On July 30, 1959, Engineering appealed the case to the Court of Tax Appeals and during the pendency
of the case the investigating revenue examiners reduced Engineering's deficiency tax liabilities from
P916,362.65 to P740,587.86, based on findings after conferences had with Engineering's Accountant
and Auditor.

ISSUE/S Whether or not Engineering is a manufacturer of air conditioning units under Section 185(m), ​supra​, in
relation to Sections 183(b) and 194 of the Code, or a contractor under Section 191 of the same Code.

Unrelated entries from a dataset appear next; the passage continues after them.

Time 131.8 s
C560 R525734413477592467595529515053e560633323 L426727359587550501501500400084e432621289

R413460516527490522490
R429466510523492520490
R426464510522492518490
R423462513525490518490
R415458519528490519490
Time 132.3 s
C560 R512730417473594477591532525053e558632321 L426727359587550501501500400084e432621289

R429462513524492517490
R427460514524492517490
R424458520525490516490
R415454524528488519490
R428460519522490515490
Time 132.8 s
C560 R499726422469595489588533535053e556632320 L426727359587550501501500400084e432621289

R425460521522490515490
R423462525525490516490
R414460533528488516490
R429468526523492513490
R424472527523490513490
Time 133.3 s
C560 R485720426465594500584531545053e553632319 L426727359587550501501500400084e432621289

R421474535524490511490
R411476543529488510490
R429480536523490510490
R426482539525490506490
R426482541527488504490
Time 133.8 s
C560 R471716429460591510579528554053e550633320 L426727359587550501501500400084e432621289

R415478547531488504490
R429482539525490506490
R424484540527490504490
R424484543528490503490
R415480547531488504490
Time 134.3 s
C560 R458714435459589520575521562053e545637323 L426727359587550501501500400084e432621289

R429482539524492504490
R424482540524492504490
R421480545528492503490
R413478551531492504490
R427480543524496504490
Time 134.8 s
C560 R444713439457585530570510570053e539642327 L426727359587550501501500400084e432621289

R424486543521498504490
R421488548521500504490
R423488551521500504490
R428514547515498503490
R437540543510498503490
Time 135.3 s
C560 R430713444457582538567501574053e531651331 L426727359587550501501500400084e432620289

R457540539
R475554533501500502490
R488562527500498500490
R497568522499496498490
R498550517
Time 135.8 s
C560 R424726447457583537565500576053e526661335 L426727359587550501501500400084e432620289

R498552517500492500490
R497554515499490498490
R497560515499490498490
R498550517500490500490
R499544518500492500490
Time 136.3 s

RULING/S We find that Engineering did not manufacture air conditioning units for sale to the general public, but
imported some items which were used in executing contracts entered into by it. Engineering, therefore,
undertook negotiations and execution of individual contracts for the design, supply and installation of air
conditioning units of the central type, taking into consideration in the process such factors as the area of
the space to be air conditioned; the number of persons occupying or would be occupying the premises;
the purpose for which the various air conditioning areas are to be used; and the sources of heat gain or
 
SALES AND LEASE – 2H 2020-2021
cooling load on the plant such as sun load, lighting, and other electrical appliances which are or may be
in the plan.
As found by the lower court, which finding​ ​We adopt —
Engineering, in a nutshell, fabricates, assembles, supplies and installs in the buildings of
its various customers the central type air conditioning system; prepares the plans and
specifications therefor which are distinct and different from each other; the air
conditioning units and spare parts or accessories thereof used by petitioner are not the
window type of air conditioner which are manufactured, assembled and produced locally
for sale to the general market; and the imported air conditioning units and spare parts or
accessories thereof are supplied and installed by petitioner upon previous orders of its
customers conformably with their needs and requirements.
The facts and circumstances aforequoted support the theory that Engineering is a contractor rather than
a manufacturer.
Applying the facts of the aforementioned case to the present case, we see that the supply of air
conditioning units to Engineer's various customers, whether the said machineries were in hand or not,
was especially made for each customer and installed in his building upon his special order. The air
conditioning units installed in a central type of air conditioning system would not have existed but for the
order of the party desiring to acquire it and if it existed without the special order of Engineering's
customer, the said air conditioning units were not intended for sale to the general public. Therefore, We
have but to affirm the conclusion of the Court of Tax Appeals that Engineering is a contractor rather
than a manufacturer, subject to the contractors tax prescribed by Section 191 of the Code and not to the
advance sales tax imposed by Section 185(m) in relation to Section 194 of the same Code.